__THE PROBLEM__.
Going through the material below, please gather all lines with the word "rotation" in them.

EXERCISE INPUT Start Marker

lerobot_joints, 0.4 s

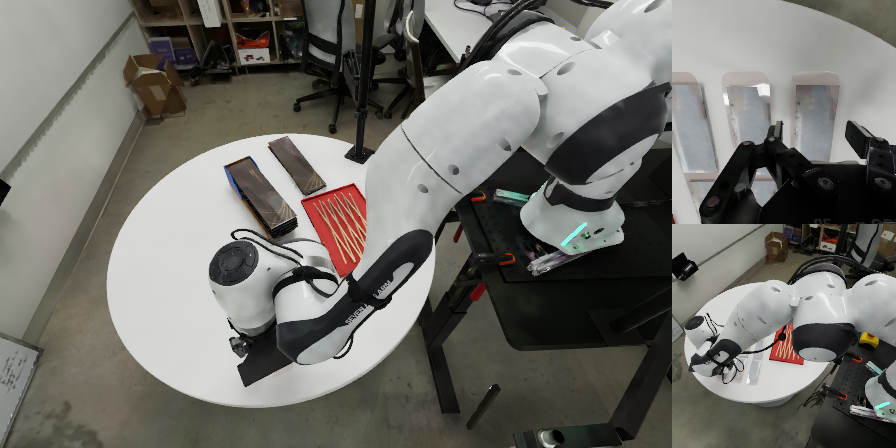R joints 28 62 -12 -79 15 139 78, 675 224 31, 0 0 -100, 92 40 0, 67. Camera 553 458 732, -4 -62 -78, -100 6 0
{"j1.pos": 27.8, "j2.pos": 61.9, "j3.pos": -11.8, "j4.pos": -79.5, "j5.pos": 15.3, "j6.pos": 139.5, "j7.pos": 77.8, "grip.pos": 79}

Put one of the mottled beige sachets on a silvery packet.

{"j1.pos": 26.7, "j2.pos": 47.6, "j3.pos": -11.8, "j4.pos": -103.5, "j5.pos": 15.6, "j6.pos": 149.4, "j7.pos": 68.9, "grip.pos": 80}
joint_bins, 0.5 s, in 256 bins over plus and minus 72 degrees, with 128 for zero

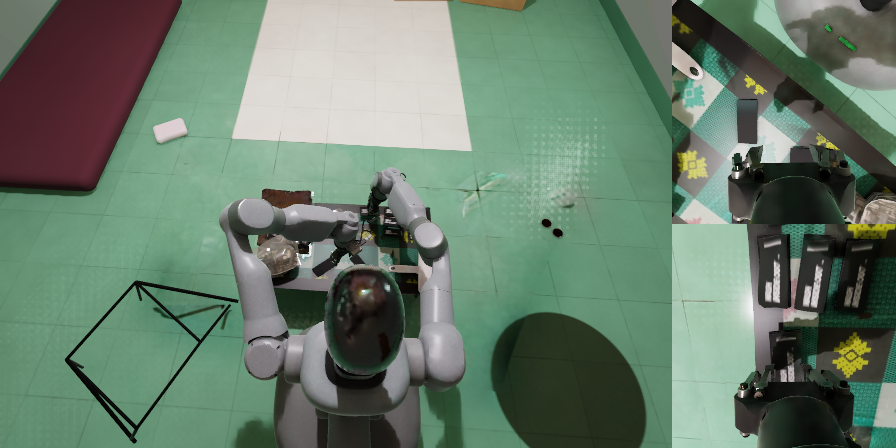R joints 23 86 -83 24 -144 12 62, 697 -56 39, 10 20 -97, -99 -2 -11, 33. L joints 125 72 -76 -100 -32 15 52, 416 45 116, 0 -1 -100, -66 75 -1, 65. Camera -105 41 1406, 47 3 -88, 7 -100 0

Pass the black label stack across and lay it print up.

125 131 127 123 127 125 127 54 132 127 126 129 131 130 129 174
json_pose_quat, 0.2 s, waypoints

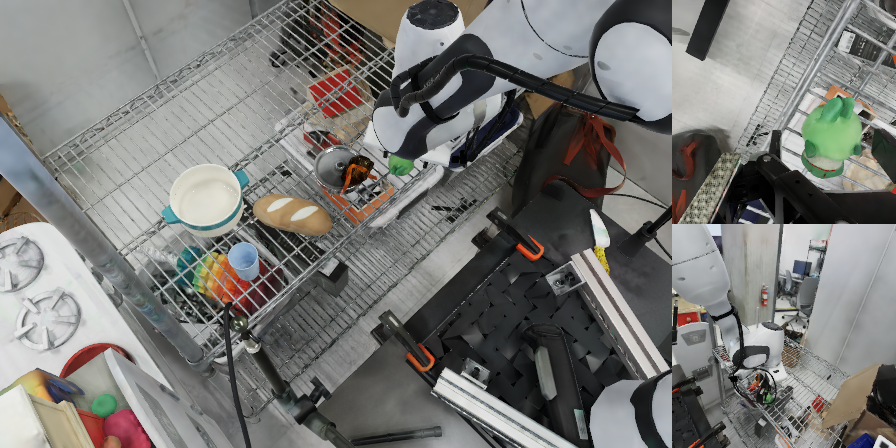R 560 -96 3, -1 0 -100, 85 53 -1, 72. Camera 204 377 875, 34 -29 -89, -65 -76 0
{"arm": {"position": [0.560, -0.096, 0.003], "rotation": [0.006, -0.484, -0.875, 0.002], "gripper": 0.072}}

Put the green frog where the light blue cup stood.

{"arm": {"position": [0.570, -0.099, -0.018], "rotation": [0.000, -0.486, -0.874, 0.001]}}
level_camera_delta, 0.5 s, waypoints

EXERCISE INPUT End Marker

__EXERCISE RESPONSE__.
{"arm": {"position": [0.560, -0.096, 0.003], "rotation": [0.006, -0.484, -0.875, 0.002], "gripper": 0.072}}
{"arm": {"position": [0.570, -0.099, -0.018], "rotation": [0.000, -0.486, -0.874, 0.001]}}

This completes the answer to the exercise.